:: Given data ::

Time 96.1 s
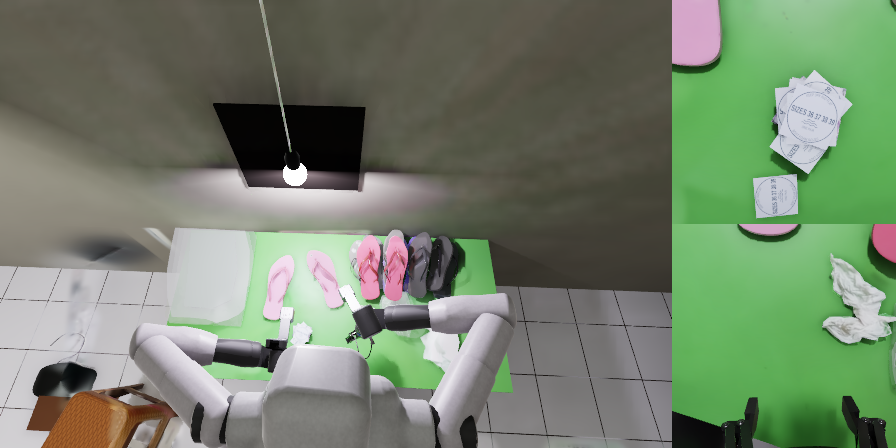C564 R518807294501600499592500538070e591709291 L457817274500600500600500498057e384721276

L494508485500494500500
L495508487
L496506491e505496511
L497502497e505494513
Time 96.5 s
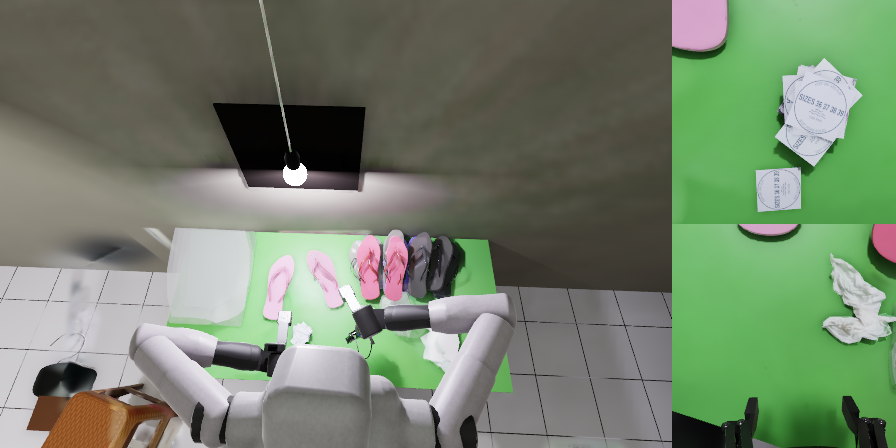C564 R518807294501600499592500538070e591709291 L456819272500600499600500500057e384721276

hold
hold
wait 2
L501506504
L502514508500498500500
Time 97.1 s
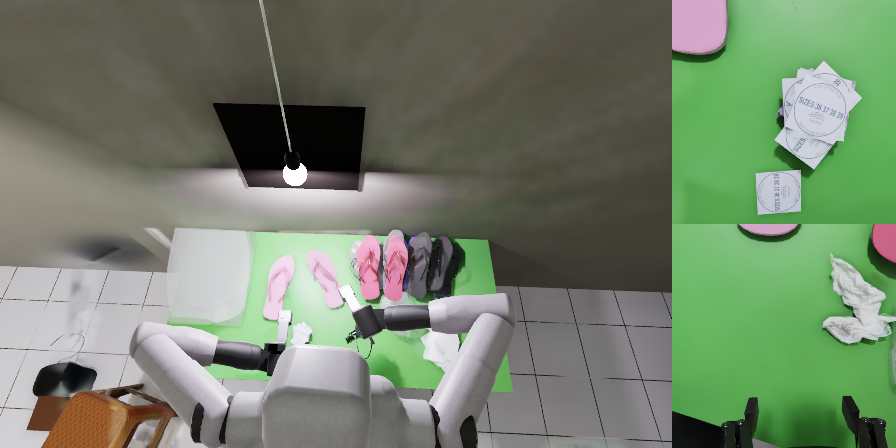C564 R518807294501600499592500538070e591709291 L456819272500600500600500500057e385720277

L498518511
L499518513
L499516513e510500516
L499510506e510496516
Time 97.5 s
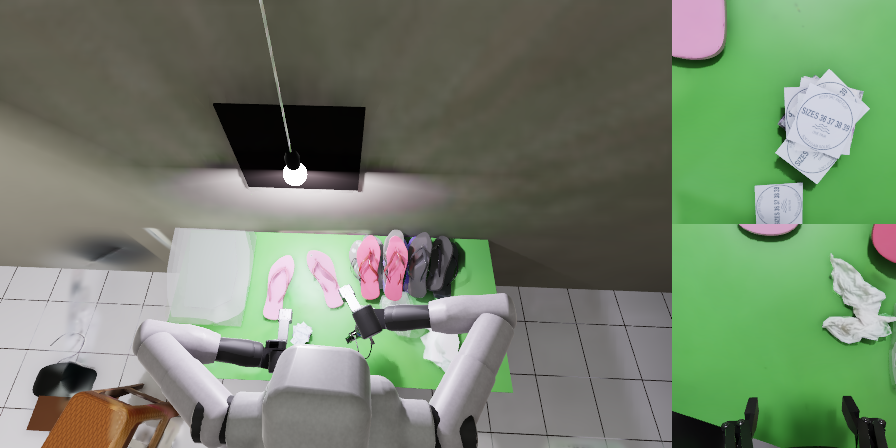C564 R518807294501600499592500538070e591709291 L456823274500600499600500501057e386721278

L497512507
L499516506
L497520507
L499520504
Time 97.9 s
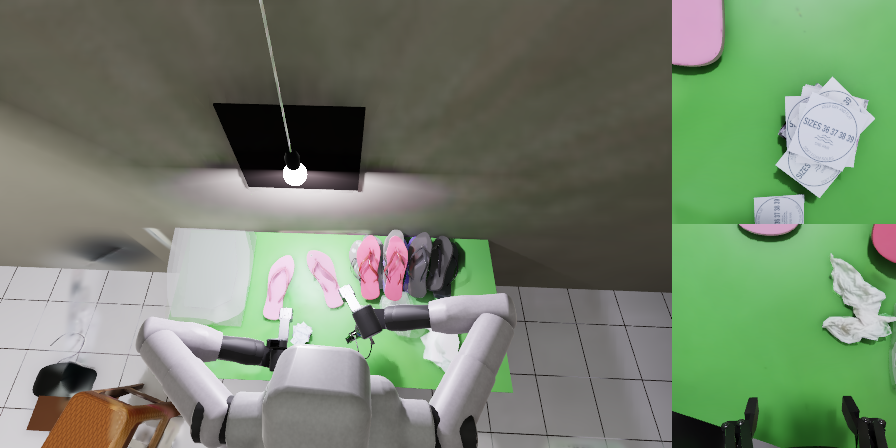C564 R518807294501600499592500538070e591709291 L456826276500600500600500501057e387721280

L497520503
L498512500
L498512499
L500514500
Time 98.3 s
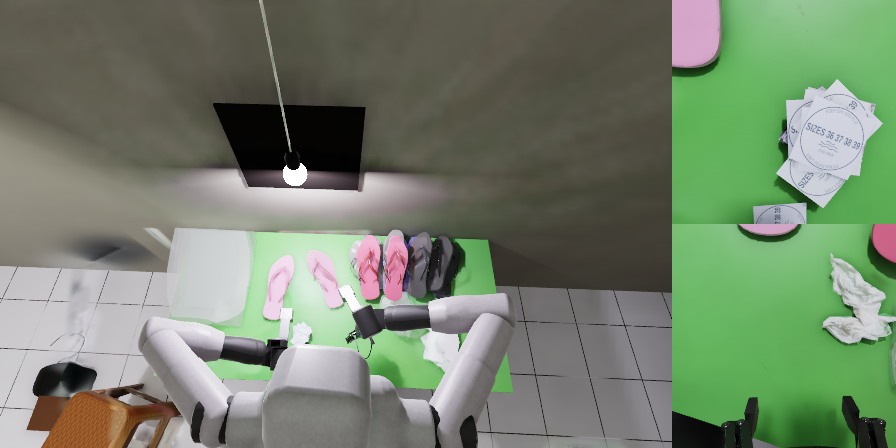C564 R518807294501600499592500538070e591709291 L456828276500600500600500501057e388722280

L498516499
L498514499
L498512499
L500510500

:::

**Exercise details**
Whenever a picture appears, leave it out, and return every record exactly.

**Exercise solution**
Time 96.1 s
C564 R518807294501600499592500538070e591709291 L457817274500600500600500498057e384721276

L494508485500494500500
L495508487
L496506491e505496511
L497502497e505494513
Time 96.5 s
C564 R518807294501600499592500538070e591709291 L456819272500600499600500500057e384721276

hold
hold
wait 2
L501506504
L502514508500498500500
Time 97.1 s
C564 R518807294501600499592500538070e591709291 L456819272500600500600500500057e385720277

L498518511
L499518513
L499516513e510500516
L499510506e510496516
Time 97.5 s
C564 R518807294501600499592500538070e591709291 L456823274500600499600500501057e386721278

L497512507
L499516506
L497520507
L499520504
Time 97.9 s
C564 R518807294501600499592500538070e591709291 L456826276500600500600500501057e387721280

L497520503
L498512500
L498512499
L500514500
Time 98.3 s
C564 R518807294501600499592500538070e591709291 L456828276500600500600500501057e388722280

L498516499
L498514499
L498512499
L500510500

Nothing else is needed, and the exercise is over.